Having been Asia’s major capital suppliers, banks were also the largest capital withdrawers in 1997 and 1998, Reinhart noted, with the Japanese doing it earliest and in the greatest quantities. Japanese banks held $97 billion in loans to the five Asian countries hardest hit by turmoil—Thailand, Malaysia, Korea, Indonesia, and the Philippines—four times the amount lent by U.S. banks. Moreover, Japanese banks were most exposed to Thailand, where the crisis started, and as the deterioration in the value of their Thai loans hit their balance sheets, they became the first to pull out of Asia, calling loans elsewhere and cutting their exposures to the region by more than $10 billion between June 1997 and December 1997. European banks had lent large sums ($85 billion) to these five Asian countries, too, but most of their exposure was in Korea, and they began withdrawing from the region only after the Korean crisis had started. In the end, all rich countries’ banks contributed to the problem. “Even if the banks were not the immediate trigger of financial contagion, their actions certainly made the spillovers, first from Thailand and later from South Korea, far more severe than they would otherwise be,” concluded a 1999 study by Reinhart and Graciela Kaminsky of George Washington University.

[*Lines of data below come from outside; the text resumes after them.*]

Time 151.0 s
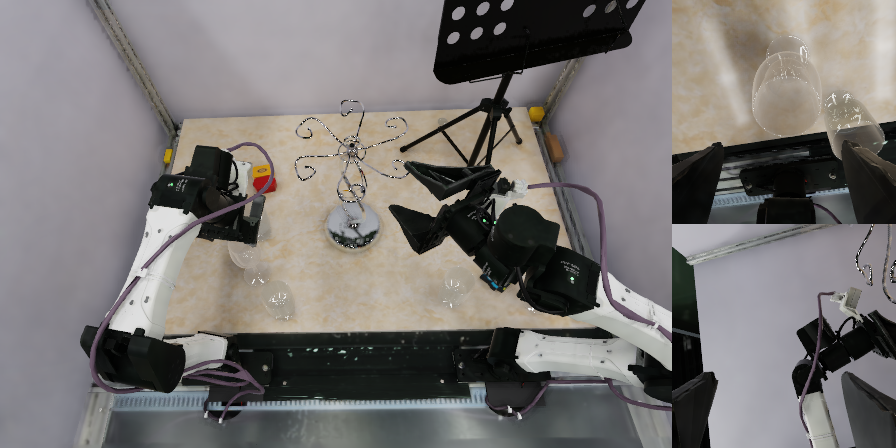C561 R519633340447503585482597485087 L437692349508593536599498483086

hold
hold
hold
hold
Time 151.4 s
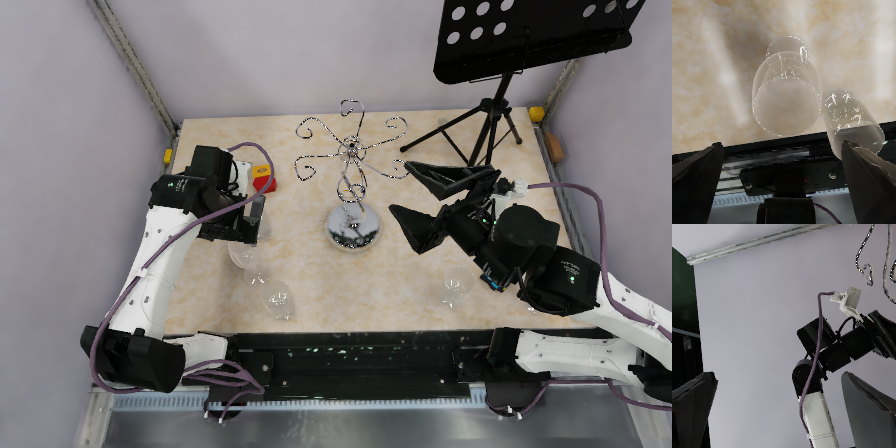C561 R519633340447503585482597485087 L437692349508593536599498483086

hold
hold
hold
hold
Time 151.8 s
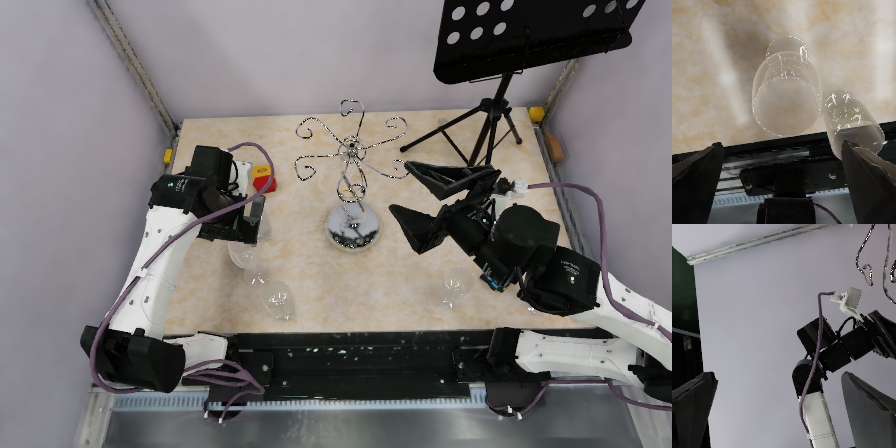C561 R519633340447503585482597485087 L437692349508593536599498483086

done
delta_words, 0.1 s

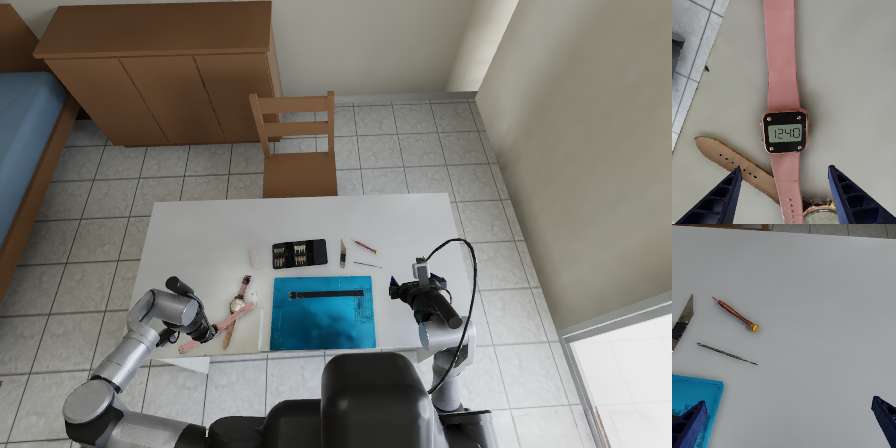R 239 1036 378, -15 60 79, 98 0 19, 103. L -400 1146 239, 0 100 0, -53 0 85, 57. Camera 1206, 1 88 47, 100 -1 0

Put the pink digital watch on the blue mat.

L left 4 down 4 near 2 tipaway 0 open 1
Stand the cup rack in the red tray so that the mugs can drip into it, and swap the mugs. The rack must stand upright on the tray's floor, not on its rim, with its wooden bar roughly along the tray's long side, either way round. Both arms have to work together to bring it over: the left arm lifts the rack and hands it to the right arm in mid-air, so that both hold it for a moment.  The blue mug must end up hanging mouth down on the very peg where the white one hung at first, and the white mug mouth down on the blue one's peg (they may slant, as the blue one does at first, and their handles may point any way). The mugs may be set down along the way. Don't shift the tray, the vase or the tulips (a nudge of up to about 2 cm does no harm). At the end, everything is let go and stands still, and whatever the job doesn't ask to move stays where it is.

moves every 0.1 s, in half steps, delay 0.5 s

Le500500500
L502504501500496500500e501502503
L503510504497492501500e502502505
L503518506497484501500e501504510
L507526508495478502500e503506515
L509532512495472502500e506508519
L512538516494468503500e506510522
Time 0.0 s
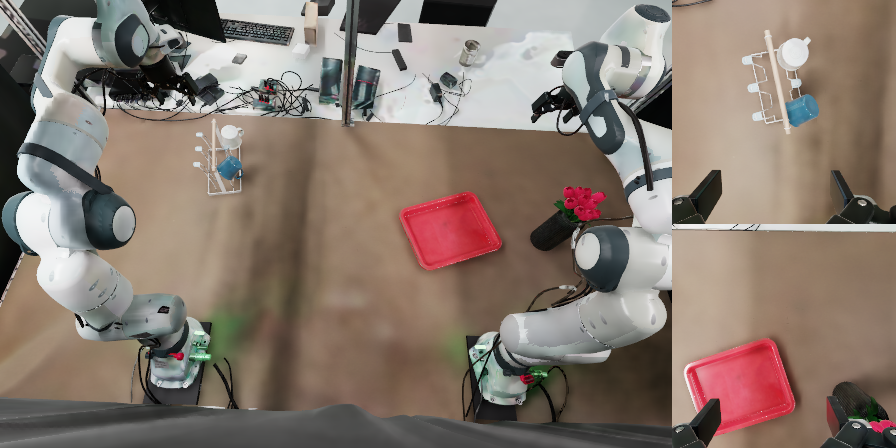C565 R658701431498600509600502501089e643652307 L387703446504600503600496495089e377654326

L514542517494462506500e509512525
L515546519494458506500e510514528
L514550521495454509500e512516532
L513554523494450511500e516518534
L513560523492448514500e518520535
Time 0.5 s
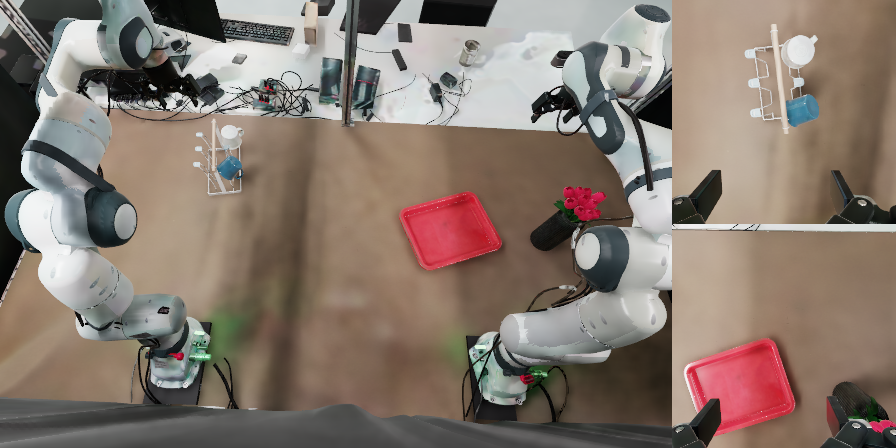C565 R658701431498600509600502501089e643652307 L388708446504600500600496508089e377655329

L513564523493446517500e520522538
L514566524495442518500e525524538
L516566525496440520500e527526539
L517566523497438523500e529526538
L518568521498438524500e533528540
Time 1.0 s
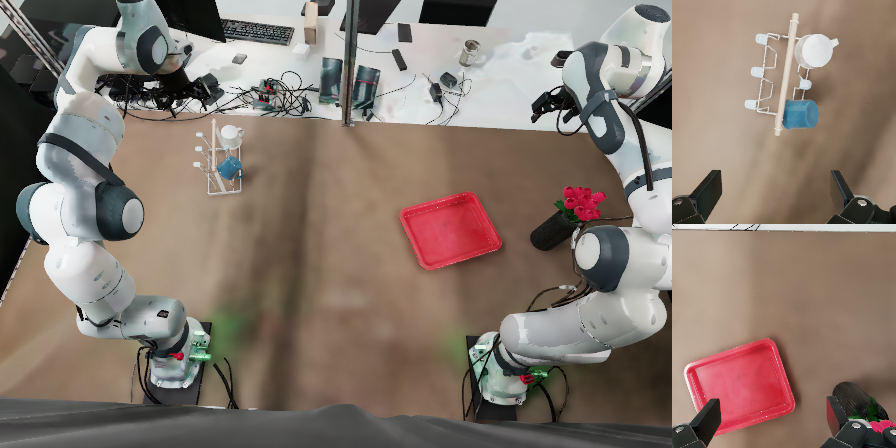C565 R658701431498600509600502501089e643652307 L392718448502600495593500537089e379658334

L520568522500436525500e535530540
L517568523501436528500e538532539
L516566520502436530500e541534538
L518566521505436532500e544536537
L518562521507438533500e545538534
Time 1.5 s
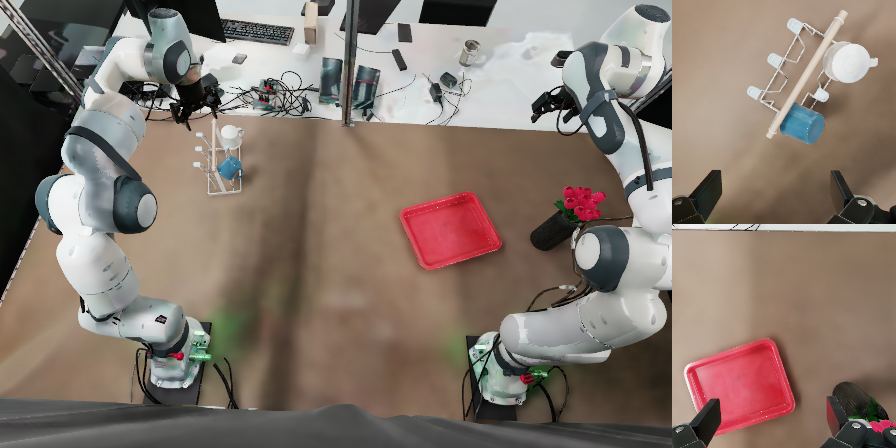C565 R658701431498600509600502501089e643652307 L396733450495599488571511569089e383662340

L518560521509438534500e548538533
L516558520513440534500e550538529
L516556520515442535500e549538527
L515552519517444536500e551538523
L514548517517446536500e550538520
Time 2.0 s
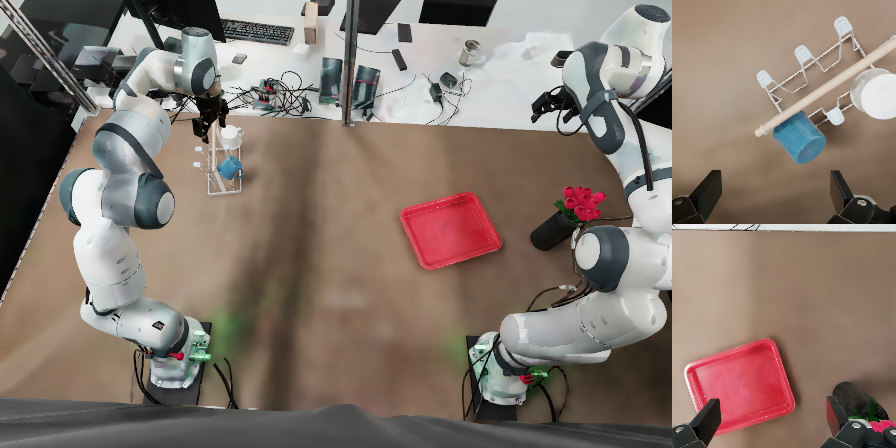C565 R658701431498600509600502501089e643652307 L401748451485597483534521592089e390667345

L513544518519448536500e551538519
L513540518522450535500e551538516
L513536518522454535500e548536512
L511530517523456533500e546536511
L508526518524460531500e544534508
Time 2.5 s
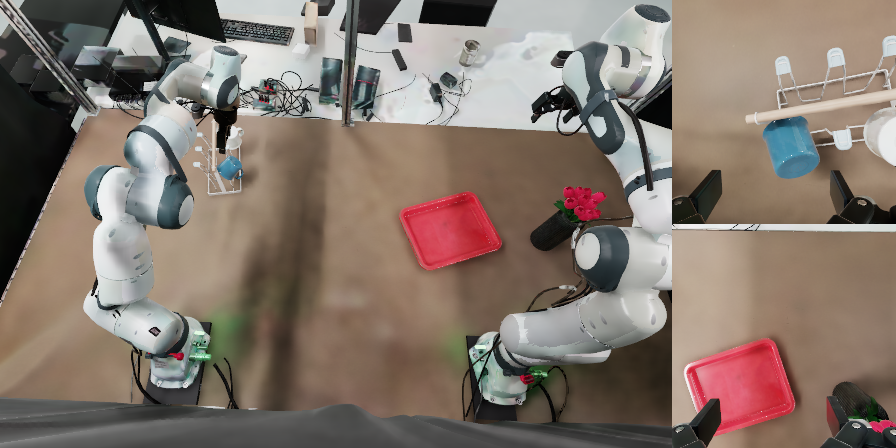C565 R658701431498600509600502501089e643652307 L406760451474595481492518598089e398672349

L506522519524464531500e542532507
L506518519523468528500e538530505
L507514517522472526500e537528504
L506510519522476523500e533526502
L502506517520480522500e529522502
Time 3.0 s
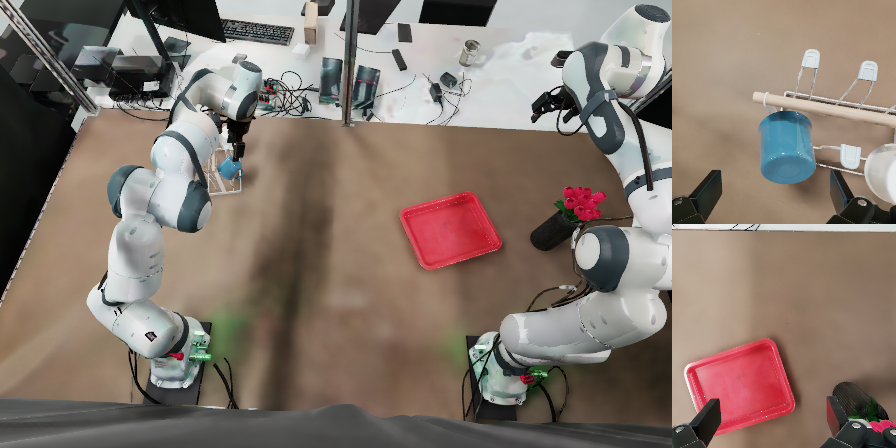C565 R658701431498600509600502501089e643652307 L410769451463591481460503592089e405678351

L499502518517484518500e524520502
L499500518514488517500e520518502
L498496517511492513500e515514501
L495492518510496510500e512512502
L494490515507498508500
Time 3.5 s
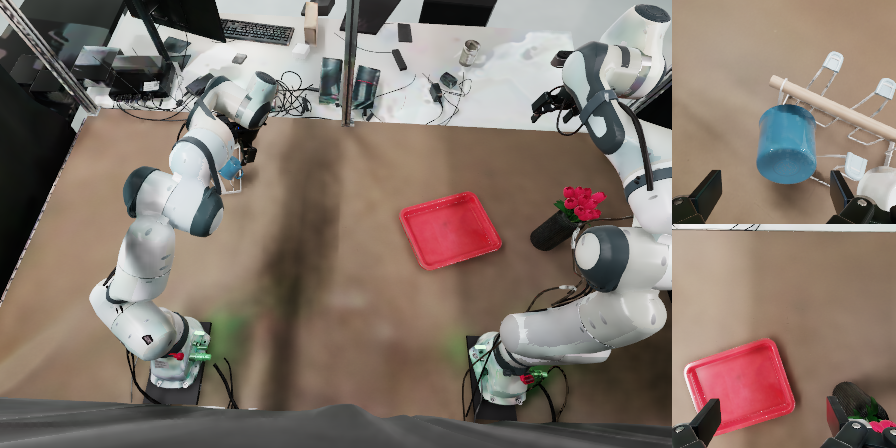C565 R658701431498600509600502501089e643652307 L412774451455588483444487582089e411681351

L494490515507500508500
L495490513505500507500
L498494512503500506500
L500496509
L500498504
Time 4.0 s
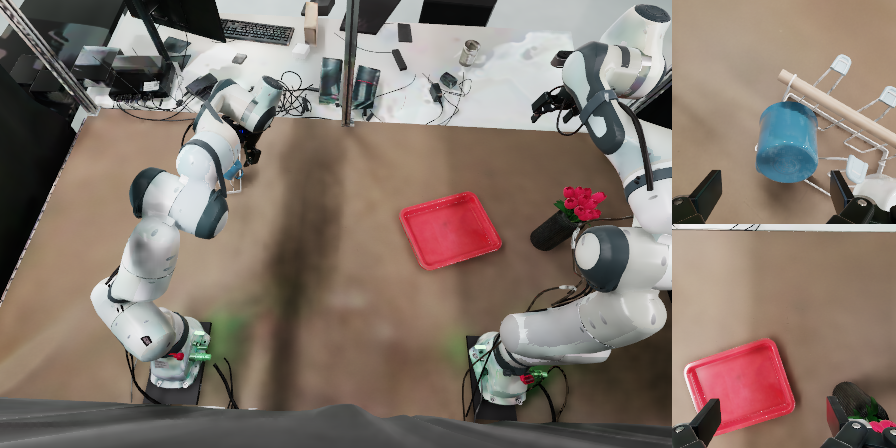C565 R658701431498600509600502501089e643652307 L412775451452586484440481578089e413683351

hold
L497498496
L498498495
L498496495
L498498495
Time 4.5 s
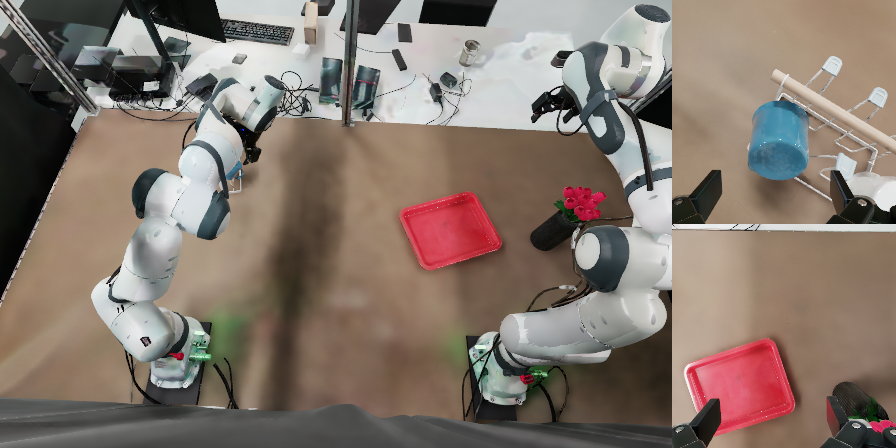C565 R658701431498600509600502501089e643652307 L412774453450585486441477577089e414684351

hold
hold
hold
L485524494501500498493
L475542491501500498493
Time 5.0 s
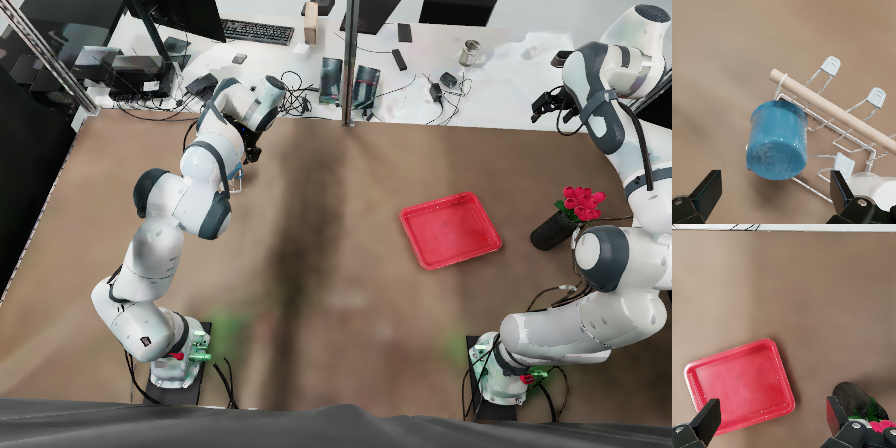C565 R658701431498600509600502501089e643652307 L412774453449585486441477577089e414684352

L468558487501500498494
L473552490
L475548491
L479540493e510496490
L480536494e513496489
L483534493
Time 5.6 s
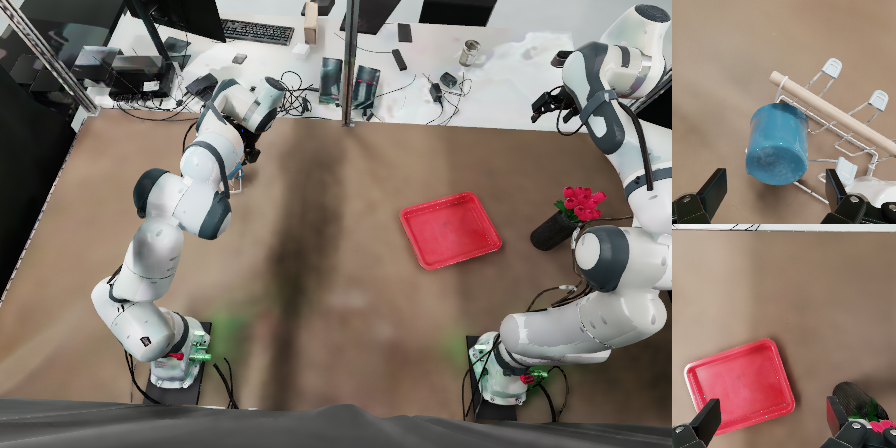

Loans from foreign banks were indisputably Korea’s Achilles heel. In contrast with Thailand’s case, foreign capital inflows had played a modest role in the growth of highly protected Korea; Seoul maintained tight ceilings on foreign stock and bond purchases, for example. But Korea opened its financial system in the early 1990s to permit greater borrowing from foreign banks, and Korean banks usually did the borrowing on the interbank market, taking advantage of lower interest rates overseas and passing the funds on to their domestic customers. This was hardly prudent banking practice, since it meant that Korea Inc. was borrowing short-term money abroad—money that had to be repaid in hard currency—and lending it long-term to the expansion-crazed chaebol. Nevertheless, foreign banks rushed into this promising new market, led by the Europeans and the Japanese. From 1994 to 1996, Korea’s liabilities to foreigners soared by more than $45 billion.